UMH 25x8x45 [M5] / N38 - magnetic holder with hook

Pros and cons of NdFeB magnets.

Apart from their strong magnetic energy, neodymium magnets have these key benefits:

• They virtually do not lose strength, because even after ten years the performance loss is only ~1% (according to literature),
• Magnets effectively resist against demagnetization caused by foreign field sources,
• Thanks to the reflective finish, the plating of nickel, gold, or silver gives an elegant appearance,
• They are known for high magnetic induction at the operating surface, making them more effective,
• Neodymium magnets are characterized by very high magnetic induction on the magnet surface and are able to act (depending on the form) even at a temperature of 230°C or more...
• Possibility of accurate forming and modifying to concrete requirements,
• Key role in innovative solutions – they are utilized in mass storage devices, electric drive systems, medical equipment, as well as multitasking production systems.
• Thanks to concentrated force, small magnets offer high operating force, in miniature format,

Disadvantages of NdFeB magnets:

• They are prone to damage upon too strong impacts. To avoid cracks, it is worth securing magnets in a protective case. Such protection not only protects the magnet but also improves its resistance to damage
• We warn that neodymium magnets can lose their strength at high temperatures.
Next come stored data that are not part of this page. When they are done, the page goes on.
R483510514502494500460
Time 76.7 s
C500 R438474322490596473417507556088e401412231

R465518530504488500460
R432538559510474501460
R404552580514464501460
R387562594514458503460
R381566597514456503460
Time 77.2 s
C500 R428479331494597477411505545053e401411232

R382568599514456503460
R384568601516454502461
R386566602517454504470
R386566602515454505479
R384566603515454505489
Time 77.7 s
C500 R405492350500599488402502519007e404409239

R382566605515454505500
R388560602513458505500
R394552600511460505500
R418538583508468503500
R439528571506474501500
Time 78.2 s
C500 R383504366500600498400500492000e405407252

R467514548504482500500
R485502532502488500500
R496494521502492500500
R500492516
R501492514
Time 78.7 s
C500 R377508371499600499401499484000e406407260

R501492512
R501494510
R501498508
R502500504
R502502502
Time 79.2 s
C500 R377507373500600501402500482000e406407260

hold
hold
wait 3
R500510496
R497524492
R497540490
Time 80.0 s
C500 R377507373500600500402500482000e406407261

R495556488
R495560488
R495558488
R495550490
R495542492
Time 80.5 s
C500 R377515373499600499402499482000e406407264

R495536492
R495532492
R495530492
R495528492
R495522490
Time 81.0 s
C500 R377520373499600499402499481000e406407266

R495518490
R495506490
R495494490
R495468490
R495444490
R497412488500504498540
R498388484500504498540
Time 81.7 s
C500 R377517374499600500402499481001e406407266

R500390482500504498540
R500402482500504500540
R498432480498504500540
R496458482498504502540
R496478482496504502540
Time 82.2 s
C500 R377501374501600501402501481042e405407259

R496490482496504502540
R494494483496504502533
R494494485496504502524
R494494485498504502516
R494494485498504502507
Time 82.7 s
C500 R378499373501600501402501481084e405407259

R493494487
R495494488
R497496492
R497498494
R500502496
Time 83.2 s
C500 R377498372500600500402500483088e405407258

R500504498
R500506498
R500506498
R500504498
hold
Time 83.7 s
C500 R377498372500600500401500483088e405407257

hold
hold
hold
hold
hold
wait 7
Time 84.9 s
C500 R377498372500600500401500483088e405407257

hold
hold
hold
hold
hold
To prevent this, we suggest our specialized [AH] magnets, which work effectively even at 230°C.
• They oxidize in a humid environment - during use outdoors we suggest using waterproof magnets e.g. in rubber, plastic
• Limited ability of making threads in the magnet and complicated forms - recommended is casing - magnetic holder.
• Possible danger resulting from small fragments of magnets are risky, if swallowed, which becomes key in the context of child safety. It is also worth noting that small elements of these magnets are able to disrupt the diagnostic process medical in case of swallowing.
• With budget limitations the cost of neodymium magnets is a challenge,

Detachment force of the magnet in optimal conditions – what it depends on?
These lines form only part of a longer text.